Shanghai steps up quarantine transfers as new COVID cases decline

Residents shared stories on social media about busloads of people being taken from their homes and sent into quarantine, including babies and the elderly.

Authorities are under pressure from Beijing to speed up transfers of positive cases and their close contacts to quarantine centres, fueling angst in the community about draconian measures designed to completely stop the spread of the virus rather than just slow it down.

“By conducting multiple, consecutive rounds of PCR testing we will be able to dynamically detect positive cases as early as possible, as this will help us to reach zero-COVID at community level more quickly,” city health official Hu Xiaobo said.

Sources have told Reuters that Shanghai aims to stop the spread of COVID-19 outside quarantined areas by Wednesday. The target marked a turning point when achieved by other locked-down Chinese cities, allowing them to further ease curbs.

The number of new local transmissions detected on Monday fell to 19,442 from 21,395 the previous day. Shanghai found 550 cases outside the quarantine zones, down from 561 the day before and the fourth consecutive decline.
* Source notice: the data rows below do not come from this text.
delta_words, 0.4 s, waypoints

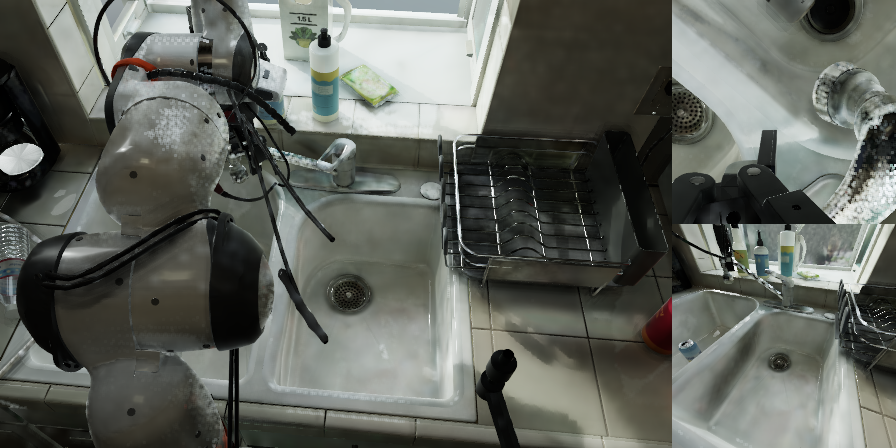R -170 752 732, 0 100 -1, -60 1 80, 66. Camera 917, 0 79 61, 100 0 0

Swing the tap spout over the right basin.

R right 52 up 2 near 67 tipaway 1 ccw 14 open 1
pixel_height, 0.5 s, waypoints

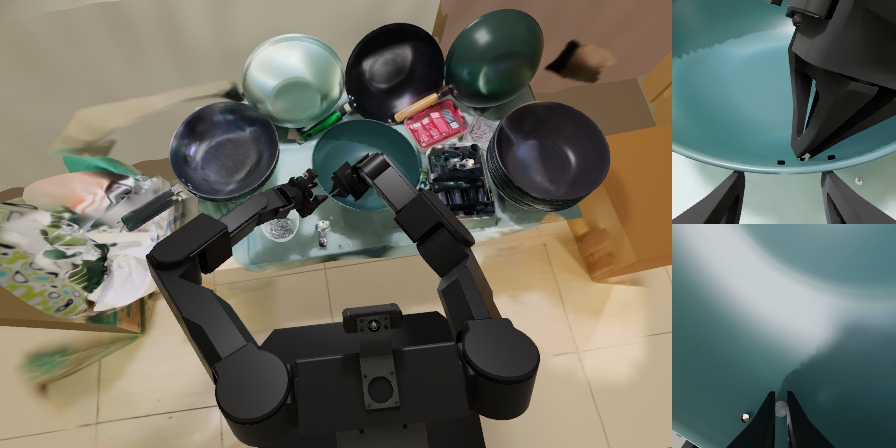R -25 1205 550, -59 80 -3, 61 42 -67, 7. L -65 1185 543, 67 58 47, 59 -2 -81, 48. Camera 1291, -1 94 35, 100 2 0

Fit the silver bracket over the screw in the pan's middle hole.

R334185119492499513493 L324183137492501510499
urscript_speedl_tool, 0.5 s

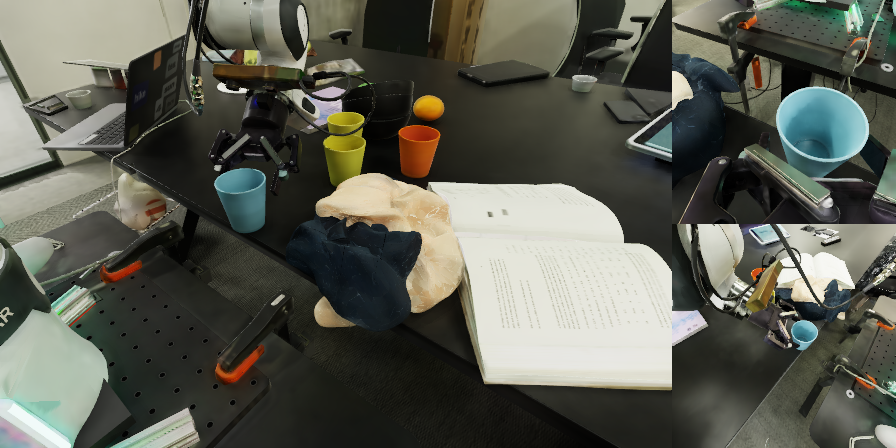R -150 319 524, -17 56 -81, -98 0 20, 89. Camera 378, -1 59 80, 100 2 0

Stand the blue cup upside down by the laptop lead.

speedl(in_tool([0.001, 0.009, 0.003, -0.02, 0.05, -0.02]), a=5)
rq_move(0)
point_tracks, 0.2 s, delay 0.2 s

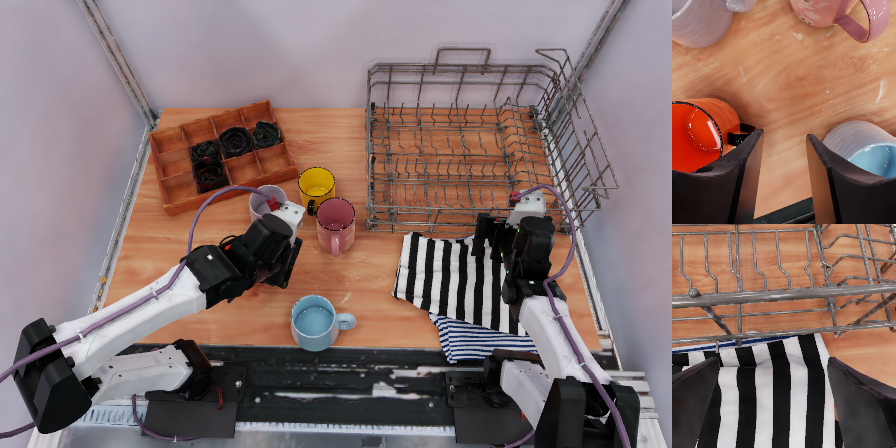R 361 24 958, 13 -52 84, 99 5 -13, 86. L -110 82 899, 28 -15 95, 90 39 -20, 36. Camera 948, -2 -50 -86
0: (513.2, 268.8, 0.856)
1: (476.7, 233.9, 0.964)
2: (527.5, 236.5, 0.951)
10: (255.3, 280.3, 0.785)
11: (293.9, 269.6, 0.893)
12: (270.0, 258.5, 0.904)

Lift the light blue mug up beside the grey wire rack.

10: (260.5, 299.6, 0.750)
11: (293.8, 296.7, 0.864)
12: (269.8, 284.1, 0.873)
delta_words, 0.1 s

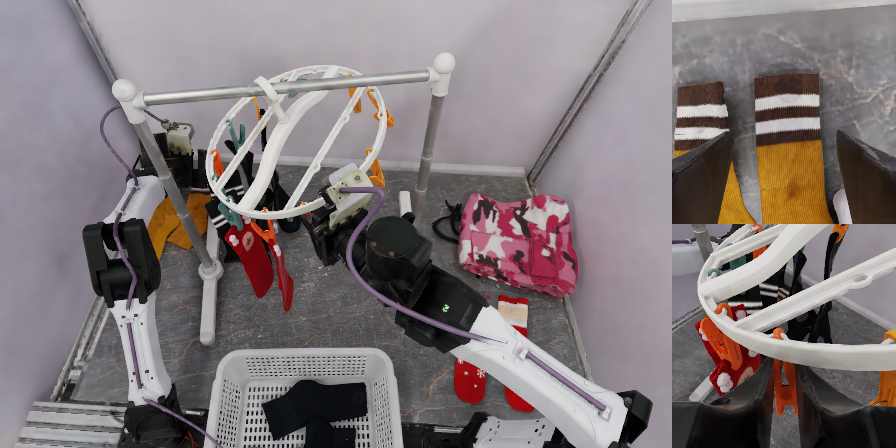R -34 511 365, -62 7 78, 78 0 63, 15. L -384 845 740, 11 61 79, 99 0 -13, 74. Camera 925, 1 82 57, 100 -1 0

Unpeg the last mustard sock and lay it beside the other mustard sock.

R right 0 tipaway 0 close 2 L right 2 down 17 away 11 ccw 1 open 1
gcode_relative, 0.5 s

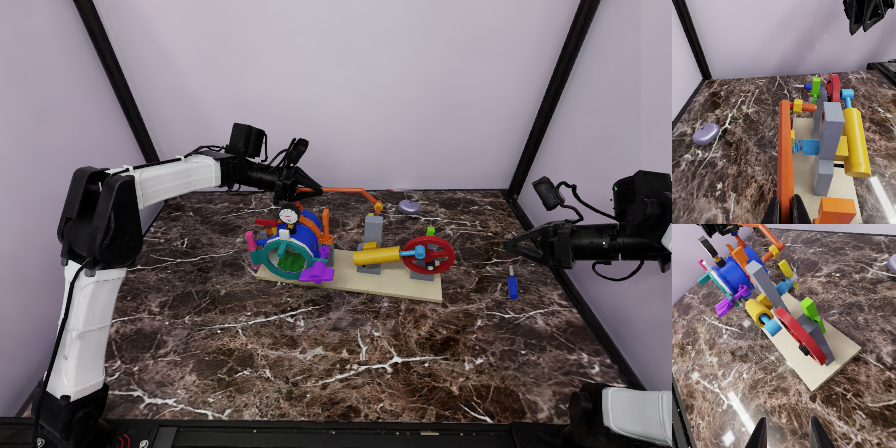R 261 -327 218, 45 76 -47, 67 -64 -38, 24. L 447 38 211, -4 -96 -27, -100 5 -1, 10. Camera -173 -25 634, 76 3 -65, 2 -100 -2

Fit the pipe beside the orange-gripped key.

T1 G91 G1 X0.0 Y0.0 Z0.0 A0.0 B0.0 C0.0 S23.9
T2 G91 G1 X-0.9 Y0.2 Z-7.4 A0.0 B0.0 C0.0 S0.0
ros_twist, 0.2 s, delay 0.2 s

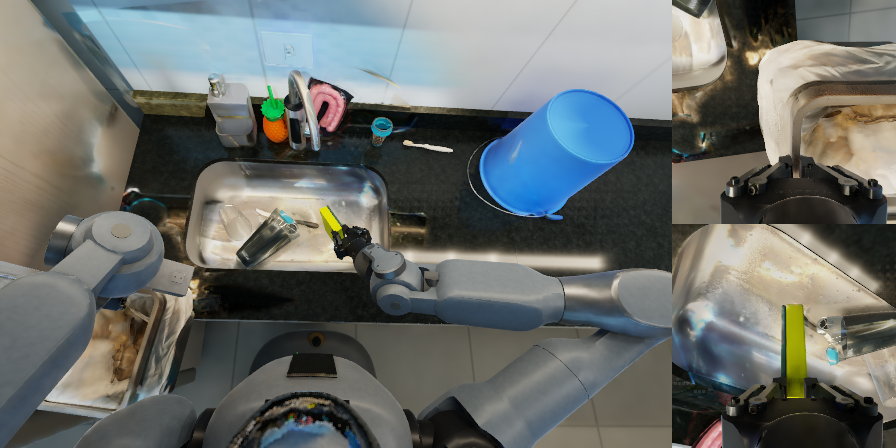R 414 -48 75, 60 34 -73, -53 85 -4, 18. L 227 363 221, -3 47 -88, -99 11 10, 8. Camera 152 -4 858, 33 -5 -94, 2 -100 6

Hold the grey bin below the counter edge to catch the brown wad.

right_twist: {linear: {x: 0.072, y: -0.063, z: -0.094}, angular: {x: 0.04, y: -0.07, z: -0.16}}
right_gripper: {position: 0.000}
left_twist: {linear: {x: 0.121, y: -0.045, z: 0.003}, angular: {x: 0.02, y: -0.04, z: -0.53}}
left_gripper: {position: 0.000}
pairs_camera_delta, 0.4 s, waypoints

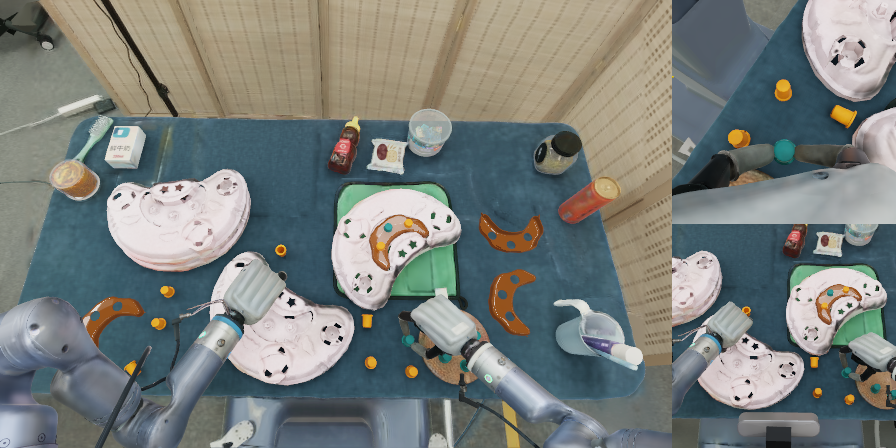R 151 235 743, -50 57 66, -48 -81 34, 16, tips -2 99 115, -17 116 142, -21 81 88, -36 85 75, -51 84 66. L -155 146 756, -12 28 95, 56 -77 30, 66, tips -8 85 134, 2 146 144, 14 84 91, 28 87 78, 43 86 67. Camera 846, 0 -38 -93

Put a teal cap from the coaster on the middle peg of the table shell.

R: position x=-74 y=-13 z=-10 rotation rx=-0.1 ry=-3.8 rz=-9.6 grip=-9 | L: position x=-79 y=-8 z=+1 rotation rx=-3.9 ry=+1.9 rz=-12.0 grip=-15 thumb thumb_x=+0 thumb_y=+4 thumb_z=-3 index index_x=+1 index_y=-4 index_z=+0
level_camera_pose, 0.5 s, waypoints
While Shanghai has not yet said how it will open up, it is working towards that goal by carrying out daily PCR and antigen testing for millions of residents and accelerating quarantine transfers.

China’s COVID elimination strategy requires testing, tracing and centrally quarantining all positive cases and their close contacts. While tens of thousands of people have already been sent to isolation facilities, many more are forced to isolate in their homes due to their proximity to infected people.

The city has eased movement curbs for some people in low-risk areas, but the vast majority of its 25 million population remain in strict lockdown.

Public transport is shut, unapproved vehicles are not allowed on the roads and the only people able to move around relatively freely are the police, delivery drivers, neighbourhood committee members and healthcare workers.

Health experts have called for clarity on how China defines zero transmission outside quarantined areas.

Wu Zunyou, chief epidemiologist at the China Center for Disease Control and Prevention, said on his Weibo account that it meant there were no cases “freely active” among the people.


Quarantine centres such as converted schools and apartment blocks have been criticised by patients as crowded and unsanitary.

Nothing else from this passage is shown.